RBC practice accounts start off with $100,000 of pretend money. With these imaginary amounts, users can trade stocks, exchange-traded funds, mutual funds and fixed-income securities.

"Our practice accounts are not a demo experience, but are integrated into the actual RBC Direct Investing site," says Petersen. "The practice account will simulate the experience of an actual purchase, from order entry to receipt of the investment."

Several bank-owned discount brokerages provide practice accounts to clients. Along with RBC, they include TD Direct Investing's Papermoney application and Scotiabank's iTRADE platform

"Client education is a key value proposition for iTRADE, along with platforms and service," a Scotiabank spokesperson told Morningstar. "The practice account is the perfect example of a learning tool for self-directed investors."

Discount brokerages aren't alone in offering practice portfolios. Morningstar's portfolio tool and Yahoo Finance's website allow users to simulate trading.

In order to use a practice account, you will need to be a client or registered user, or open a new account. In the case of bank-owned discount brokers, you may need only to have some existing relationship with the bank. The Morningstar.ca portfolio tool is available only to Morningstar registered users.

Jeremy Rogers, who now works in the investment industry, looks back fondly on how practice accounts helped him get started in investing.
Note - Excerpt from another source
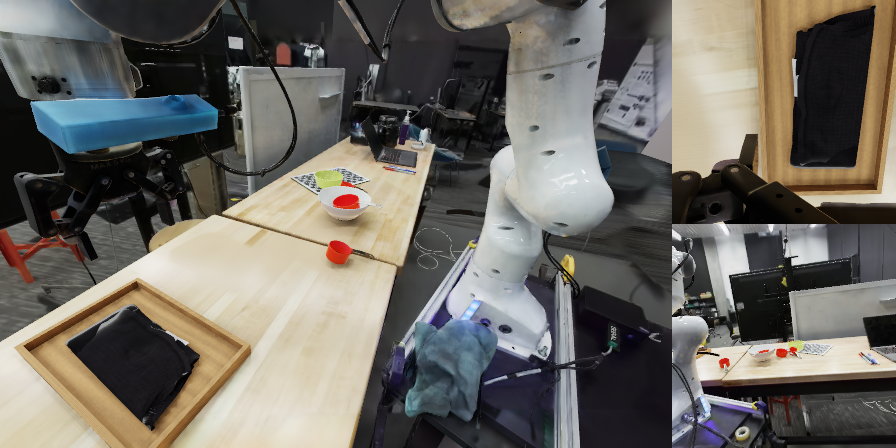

While in high school, he and his peers used a service called Updown. "Part of the goal was picking companies and seeing how your mock portfolio did," he recalls. "I did it on my own as a way to compete with them or just have some fun."

In building his practice portfolio, Rogers looked for companies that he "liked the stories behind and, most importantly, that (provided) a service that I could see myself using."

As Rogers points out, while this type of strategy was fine for a practice account, it doesn't make sense when money is on the line. When building a real portfolio, you need to pay attention to portfolio diversification and risk management. "As a paper trader, your idea of risk and risk tolerance really aren't there," Rogers says.

Now an associate with Caldwell Investment Management Ltd. in Toronto, Rogers says his education from practice accounts "prompted me to take a leap forward, go to the bank and say 'I would like to open an account and I don't want you to do this (entirely) for me.'"

Investors like Rogers realize that while practice accounts can be useful for a time, they're no substitute for the real thing. The longer that you put off building a real portfolio, the more likely that a practice account will delay real savings growth.

Nor does making the transition from practice accounts to real-life investing require a huge commitment of time. "Some people think that it's either 'I hire someone to (invest my money) for me, or I'm there in the trenches reading every earnings report.' It doesn't have to be like that," says Rogers. "It's always a good idea to have a part of your portfolio allocated to something like mutual funds, where you do have an active or passive manager who has been through the industry and (has) access to a lot of tools."

But if you invest directly in stocks, you'd better be willing to do your homework on a continuing basis. After picking your portfolio's holdings, make sure to keep up on new developments and earnings trends. There are numerous sources of information on publicly traded companies, including their own websites. On Morningstar.ca, getting access to information on North American-listed companies is as simple as entering a company name or stock symbol at the top of the home page.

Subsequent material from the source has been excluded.